DESCRIPTION (provided by applicant): The overarching goal of the project is to develop a population risk-stratification tool that will allow efficacious and cost-effective lung cancer screening. Lung cancer represents an ideal malignancy for screening because of its prevalence, identifiable risk groups (current/former smokers) and ability to surgically cure the disease if diagnosed early. However, there are no robust screening techniques with options such as CT scans fraught with cost and harm from large numbers of false positives. One attractive approach is to exploit field carcinogenesis, the concept that the same genetic/environmental milieu that results in a lesion in one area of the lung will impact upon the entire aerodigestive mucosa. The buccal (cheek) mucosa is a "molecular mirror" of lung carcinogenesis, although current techniques are inadequate to translate this phenomenon into a minimally intrusive screening test. Our preliminary data show that the alteration of nanoscale architecture in buccal cells is exquisitely sensitive to field carcinogenesis and, hence, may serve as a robust biomarker for lung cancer. These nanoarchitectural changes can be detected in a practical and highly accurate fashion via a novel biophotonics technology, partial wave spectroscopic (PWS) microscopy. In this study, we will refine PWS technology, develop a prediction rule based on the PWS-detectable nanoscale alterations that is optimized for early stage, curable lung cancer.

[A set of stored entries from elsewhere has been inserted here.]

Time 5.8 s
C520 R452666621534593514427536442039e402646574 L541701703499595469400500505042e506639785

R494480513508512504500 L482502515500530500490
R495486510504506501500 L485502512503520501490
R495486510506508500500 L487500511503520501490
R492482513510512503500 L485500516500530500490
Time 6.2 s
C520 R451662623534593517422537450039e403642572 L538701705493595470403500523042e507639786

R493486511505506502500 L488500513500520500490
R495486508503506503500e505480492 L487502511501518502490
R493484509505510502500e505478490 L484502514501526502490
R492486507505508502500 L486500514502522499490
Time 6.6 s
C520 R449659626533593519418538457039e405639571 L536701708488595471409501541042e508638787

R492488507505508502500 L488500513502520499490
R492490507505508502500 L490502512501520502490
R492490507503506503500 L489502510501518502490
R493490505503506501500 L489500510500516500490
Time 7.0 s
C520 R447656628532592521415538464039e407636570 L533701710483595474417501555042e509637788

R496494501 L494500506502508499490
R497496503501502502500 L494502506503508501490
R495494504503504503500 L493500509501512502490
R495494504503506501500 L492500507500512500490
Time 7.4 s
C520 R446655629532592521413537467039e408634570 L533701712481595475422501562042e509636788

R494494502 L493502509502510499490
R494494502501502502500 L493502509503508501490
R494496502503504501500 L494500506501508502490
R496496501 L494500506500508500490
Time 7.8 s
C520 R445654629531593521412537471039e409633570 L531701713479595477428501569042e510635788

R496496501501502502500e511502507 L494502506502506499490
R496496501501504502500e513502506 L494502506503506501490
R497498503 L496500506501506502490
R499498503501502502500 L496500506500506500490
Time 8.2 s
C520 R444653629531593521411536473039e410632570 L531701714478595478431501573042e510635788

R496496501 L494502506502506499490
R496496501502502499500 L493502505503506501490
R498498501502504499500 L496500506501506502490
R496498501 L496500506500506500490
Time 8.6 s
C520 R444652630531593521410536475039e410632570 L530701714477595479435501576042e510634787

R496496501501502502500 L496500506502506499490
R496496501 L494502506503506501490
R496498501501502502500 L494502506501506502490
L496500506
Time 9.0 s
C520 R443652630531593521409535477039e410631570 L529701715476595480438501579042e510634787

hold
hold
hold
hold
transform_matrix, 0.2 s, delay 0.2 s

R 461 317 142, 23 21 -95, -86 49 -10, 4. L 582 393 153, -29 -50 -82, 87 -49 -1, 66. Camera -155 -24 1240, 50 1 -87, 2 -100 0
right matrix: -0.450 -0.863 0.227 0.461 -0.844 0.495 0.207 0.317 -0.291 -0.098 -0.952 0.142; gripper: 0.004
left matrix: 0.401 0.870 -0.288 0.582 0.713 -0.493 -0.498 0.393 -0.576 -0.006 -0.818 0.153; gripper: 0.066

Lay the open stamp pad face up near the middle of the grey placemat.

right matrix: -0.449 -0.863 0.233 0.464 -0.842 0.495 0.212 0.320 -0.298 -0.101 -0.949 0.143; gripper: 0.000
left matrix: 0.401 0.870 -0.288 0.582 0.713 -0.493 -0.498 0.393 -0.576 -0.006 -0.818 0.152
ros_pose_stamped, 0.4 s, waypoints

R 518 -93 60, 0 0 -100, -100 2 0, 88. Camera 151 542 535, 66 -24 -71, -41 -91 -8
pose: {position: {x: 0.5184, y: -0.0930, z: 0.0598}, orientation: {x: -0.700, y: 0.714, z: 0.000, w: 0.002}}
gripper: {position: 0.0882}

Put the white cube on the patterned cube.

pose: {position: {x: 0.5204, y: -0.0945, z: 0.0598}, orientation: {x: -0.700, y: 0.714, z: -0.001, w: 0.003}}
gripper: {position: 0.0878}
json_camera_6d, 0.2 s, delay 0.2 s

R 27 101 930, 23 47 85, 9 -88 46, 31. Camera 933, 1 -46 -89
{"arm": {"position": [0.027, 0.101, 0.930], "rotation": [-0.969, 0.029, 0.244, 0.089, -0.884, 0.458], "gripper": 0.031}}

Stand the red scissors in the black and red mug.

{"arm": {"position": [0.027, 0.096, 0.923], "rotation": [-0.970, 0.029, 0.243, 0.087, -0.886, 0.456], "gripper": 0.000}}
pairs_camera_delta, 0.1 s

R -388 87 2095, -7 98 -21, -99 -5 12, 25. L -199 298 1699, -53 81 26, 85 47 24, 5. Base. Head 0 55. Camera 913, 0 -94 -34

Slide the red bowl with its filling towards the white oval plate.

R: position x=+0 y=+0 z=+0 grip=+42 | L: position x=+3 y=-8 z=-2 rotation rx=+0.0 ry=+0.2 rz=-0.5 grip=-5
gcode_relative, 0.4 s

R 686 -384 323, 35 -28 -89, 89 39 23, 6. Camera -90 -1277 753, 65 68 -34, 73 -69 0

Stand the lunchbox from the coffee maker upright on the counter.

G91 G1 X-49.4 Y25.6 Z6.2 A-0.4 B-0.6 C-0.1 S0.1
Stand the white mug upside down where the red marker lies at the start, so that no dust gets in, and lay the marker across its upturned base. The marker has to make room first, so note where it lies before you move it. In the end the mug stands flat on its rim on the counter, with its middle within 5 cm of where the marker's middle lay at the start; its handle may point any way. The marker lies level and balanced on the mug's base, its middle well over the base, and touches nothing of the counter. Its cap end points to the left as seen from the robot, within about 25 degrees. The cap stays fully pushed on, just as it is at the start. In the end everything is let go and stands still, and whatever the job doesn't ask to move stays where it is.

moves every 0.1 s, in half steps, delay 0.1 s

We will validate our preliminary data that there is no confounding with regards to demographics, risk factors (e.g. smoking intensity) and non-lung primary cancers. Finally, we will prospectively validate buccal PWS in a case control and a cohort studies. This project will provide the requisite data for future definitive large scale multicenter validation trials that could unequivocally prove the efficacy of buccal PWS analysis as the first line of screening for lung cancer allowing rational use of more expensive or intrusive tools such as CT scans or bronchoscopy. This novel paradigm could transform the clinical practice of lung cancer screening and thereby mitigate the large toll of this malignancy in Americans.

描述（由申请人提供）：该项目的总体目标是开发一种人群风险分层工具，以实现有效和具有成本效益的肺癌筛查。肺癌是筛查的理想恶性肿瘤，因为它的患病率，可识别的风险群体（当前/以前的吸烟者）和手术治愈疾病的能力，如果早期诊断。然而，没有强大的筛查技术，例如CT扫描充满了成本和大量假阳性的危害。一个有吸引力的方法是利用现场致癌，这一概念，即在肺的一个区域中导致病变的相同遗传/环境将影响整个呼吸消化道粘膜。颊粘膜是肺癌发生的“分子镜子”，尽管目前的技术不足以将这种现象转化为最低限度的侵入性筛查试验。我们的初步数据表明，口腔细胞的纳米结构的改变是非常敏感的领域致癌，因此，可以作为一个强大的生物标志物肺癌。这些纳米结构的变化可以通过一种新的生物光子学技术，部分波光谱（PWS）显微镜以实用和高度准确的方式检测。在这项研究中，我们将改进PWS技术，开发一种基于PWS可检测的纳米级变化的预测规则，该规则针对早期可治愈的肺癌进行了优化。我们将验证我们的初步数据，即在人口统计学、风险因素（例如吸烟强度）和非肺癌原发性癌症方面不存在混杂因素。最后，我们将在病例对照和队列研究中前瞻性验证颊PWS。该项目将为未来确定的大规模多中心验证试验提供必要的数据，这些试验可以明确证明口腔PWS分析作为肺癌筛查第一线的有效性，允许合理使用更昂贵或侵入性的工具，如CT扫描或支气管镜检查。这种新的模式可以改变肺癌筛查的临床实践，从而减轻美国人这种恶性肿瘤的大量死亡。